Although a ubiquitous and effective
diplomatic arbiter throughout its
own neighborhood, the EU’s leading role
in negotiations with Iran is unusual; in
the Middle East and beyond, Europe
usually follows America’s lead. Moreover,
the EU-3 (Britain, France, and Germany),
with the help of Europe’s foreign
policy czar, Javier Solana, have maintained
a united front on this challenge.
Consistently since 2003, the EU-3 have
managed to work ever more closely together,
even though they were initially
cold shouldered by Washington and then
had to play a diplomatic chess game during
difficult negotiations with Tehran,
matching Iranian overtures and concessions
and sudden assertiveness with
their own ability to wield carrots and
sticks. Throughout, the EU-3 have maintained
uncharacteristic unity and steadiness
in grappling with this major international
confrontation.
Why has Europe been able to pull
together this sustained and cohesive approach?

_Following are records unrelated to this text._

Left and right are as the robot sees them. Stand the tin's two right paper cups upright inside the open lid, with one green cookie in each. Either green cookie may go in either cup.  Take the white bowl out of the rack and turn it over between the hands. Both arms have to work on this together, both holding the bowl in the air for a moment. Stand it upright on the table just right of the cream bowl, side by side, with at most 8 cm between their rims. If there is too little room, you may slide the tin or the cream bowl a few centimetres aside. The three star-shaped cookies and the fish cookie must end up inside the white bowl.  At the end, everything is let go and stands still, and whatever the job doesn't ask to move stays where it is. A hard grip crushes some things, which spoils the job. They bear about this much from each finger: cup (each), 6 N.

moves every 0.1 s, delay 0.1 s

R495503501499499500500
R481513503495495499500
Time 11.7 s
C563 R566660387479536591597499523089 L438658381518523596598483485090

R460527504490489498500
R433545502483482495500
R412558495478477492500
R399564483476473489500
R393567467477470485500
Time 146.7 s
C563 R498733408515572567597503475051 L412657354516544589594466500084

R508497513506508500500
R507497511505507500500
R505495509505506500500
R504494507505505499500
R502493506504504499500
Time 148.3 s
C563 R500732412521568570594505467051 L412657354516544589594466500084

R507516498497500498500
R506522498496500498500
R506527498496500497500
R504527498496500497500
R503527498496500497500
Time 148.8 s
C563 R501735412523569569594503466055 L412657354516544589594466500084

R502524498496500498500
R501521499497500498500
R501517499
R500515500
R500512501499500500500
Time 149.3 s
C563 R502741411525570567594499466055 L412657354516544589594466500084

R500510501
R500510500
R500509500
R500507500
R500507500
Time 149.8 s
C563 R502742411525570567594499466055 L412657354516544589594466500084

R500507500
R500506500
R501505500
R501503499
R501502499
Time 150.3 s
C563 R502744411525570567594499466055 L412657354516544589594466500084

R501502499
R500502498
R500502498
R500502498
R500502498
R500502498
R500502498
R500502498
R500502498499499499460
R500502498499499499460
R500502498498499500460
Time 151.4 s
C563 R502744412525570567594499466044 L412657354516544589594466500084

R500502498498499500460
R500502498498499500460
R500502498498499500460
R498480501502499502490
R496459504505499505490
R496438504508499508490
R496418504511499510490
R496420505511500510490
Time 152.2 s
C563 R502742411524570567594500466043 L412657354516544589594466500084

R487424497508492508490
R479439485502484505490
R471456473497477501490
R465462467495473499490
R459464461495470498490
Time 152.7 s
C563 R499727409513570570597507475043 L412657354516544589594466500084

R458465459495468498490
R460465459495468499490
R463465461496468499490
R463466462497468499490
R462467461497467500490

The Iraq war, in early 2003, had
made a hash of Europe’s ambitions for a
common foreign policy, opening an
intra-European divide at a moment
when re-nationalization of political life
was already discernible across Europe.
So the stage hardly seemed set for an effective
assertion of the EU’s diplomatic
muscle in the Middle East. How, then, to
explain the EU-3’s determination and
staying power in confronting a belligerent
and shrewd leadership in Tehran?
Two important factors shaped the
diplomatic playing field. First, Washington’s
refusal to negotiate with Tehran
both made it necessary for the EU-3 to
take the lead on Iran and also enabled
them to do so. Had the United States not
invaded Iraq and instead focused its attention
on containment of Iran, European diplomats would likely have taken a
back seat to their U.S counterparts. But
with Washington preoccupied with the
debacle in Iraq and still refusing to negotiate
with its chief adversaries in the region,
the EU had a window of opportunity
to take the leading role in dealing
with Iran.
Second, the fact that the EU-3, not
the broader union, comprises Europe’s
negotiating team has given EU diplomacy
particular coherence and responsiveness
in this case. A union whose
membership is approaching thirty could
never provide collective leadership on issues
such as Iran – especially in the absence
of the institutional reforms needed
to streamline decision-making. The EU
should already take away the obvious
lesson that a core Europe – or at least ad
hoc contact groups formed on select issues
– is essential if the EU is to make
sustained advances toward a common
foreign policy.
Along with these two considerations,
there is another dominant explanation
for the coherence and unity
demonstrated by the EU-3: the Iraq war
and its divisive consequences for Europe
and the Transatlantic community. In
many respects, the ability of the EU-3 to
rise to the occasion in dealing with Iran
stems from its desire to recover from –
and avoid a repeat of – what happened
over the invasion of Iraq and the geopolitical
turmoil that it has spawned.
The invasion of Iraq led to an open
political divide within the EU, pitting a
pro-war coalition led by Britain against
an anti-war coalition led by France and
Germany. On fundamental questions of
war and peace, the EU’s leading nations
ended up on opposing sides. The quest
for European unity had been dealt a
crippling blow.
The urgent need to restore comity
and cooperation within the EU’s guiding
troika provided an important impetus
behind the EU-3’s efforts on Iran. In the
aftermath of the divide between “old”
and “new” Europe, forging and sustaining
a common voice became of the utmost
importance. Europe’s political future,
not just Iran’s nuclear program, was
on the line. Maintaining a united front
was made all the more important by the
failure of the EU constitution, a grievous
setback to efforts to deepen integration,
particularly on matters of foreign policy.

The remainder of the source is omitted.